Nos últimos anos há uma diminuição da demanda de alunos dos cursos superiores e técnicos. Profissionais relatam que poucos alunos seguiram a carreira em Hotelaria, principalmente entre os graduados em curso superior. Muitos não compreenderam, porque depois de formados não gerenciaram um hotel e perceberam que a porta de entrada é a mesma para os práticos, técnicos, tecnólogos e bacharéis. A realidade mostrou, como acontece com as demais carreiras, o conhecimento acadêmico é uma etapa e não o final do processo. A união entre teoria e prática é mais que necessária.

Doutora Marilia Gomes dos Reis Ansarah, professora e coordenadora de ensino superior e autora do livro Formação e Capacitação do Profissional em Turismo e Hotelaria, defende a qualidade no ensino superior em turismo e entende que o sucesso do mercado dependerá:
– Da capacidade criativa dos profissionais;
– Da habilidade na introdução de novas tecnologias;
– Do uso de novos processos e formas de organização;
– Da capacidade de adaptação do profissional: fator-chave do êxito para as empresas;
– Da busca constante de produtividade: o principal objetivo e a única possibilidade de sobrevivência dos profissionais.

Uma instituição de ensino deve ser muito mais que uma preparação para o mercado, ela deve despertar no aluno a importância da pesquisa e investigação, além de estar em sintonia com o futuro. A maior parte dos profissionais formados em cursos superiores preenche as vagas das redes hoteleiras e de empreendimentos de categoria superior, exigentes quanto ao profissionalismo. Contudo, mais de 80% dos empreendimentos hoteleiros são de hotéis independentes e eles também necessitam de qualificação.

A maioria dos pequenos empreendimentos aprendeu a qualificar seus profissionais na prática. Quem nunca ouviu aquela frase: “Aqui se aprende no dia a dia, atrás de um balcão de recepção”. Essa mesma cultura com uma dose de planejamento e acompanhamento de um profissional especializado em Treinamento e Desenvolvimento poderá desenvolver educadores internos, comumente chamados de agente multiplicadores. Como exemplo, a iniciativa do Sindicato patronal de Aparecida e Vale Histórico, no interior de São Paulo. Com apoio de uma ONG e do Ministério do Turismo, realizaram cursos para 900 pessoas, entre recepcionistas, garçons, cozinheiros e camareiras.
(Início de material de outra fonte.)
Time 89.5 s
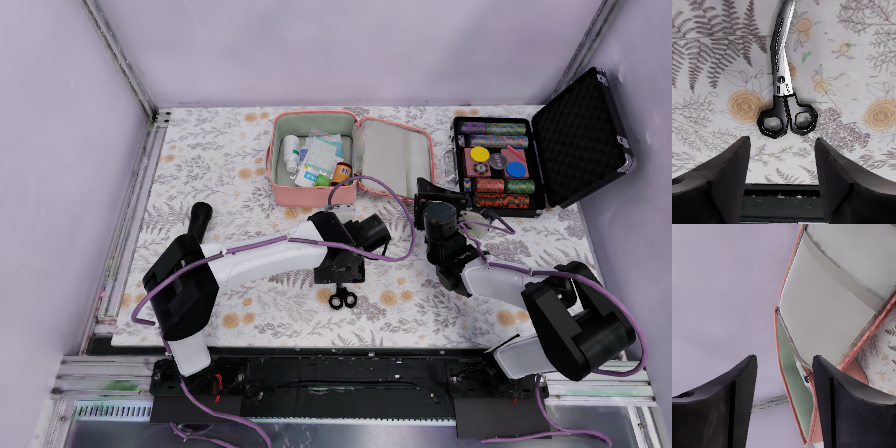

A mobilização uniu consultores, coordenadores de cursos, secretários de Turismo, professores, vereadores e presidentes de associações em prol da prioridade maior: a qualificação profissional.

Não importa se o empreendimento é grande ou pequeno, há uma necessidade básica: qualificar profissionais e empresários. A proposta por uma qualificação que atinja os diversos universos passa pela compreensão da realidade de cada região, em cada empreendimento. O exemplo de Aparecida é muito pertinente nesse sentido.

Para o profissional fica o grande desafio de torna-se independente, conduzir sua carreira de forma autônoma. O sucesso de uma carreira no mercado hoteleiro necessita de muito esforço e planejamento. O mercado carece de profissionais com habilidades múltiplas – o que vai além de saber fazer diversas atividades. O profissional tem que ser facilitador e ter a competência de avaliar e solucionar problemas, de julgar e agir, aprender e transferir aprendizagem. O desenvolvimento de profissionais polivalentes exige empresas e líderes polivalentes.

Márcio Moraes é especialista em planejamento de carreira no mercado de hospitalidade,  está na hotelaria há mais de 20 anos. Sócio-fundador da QI.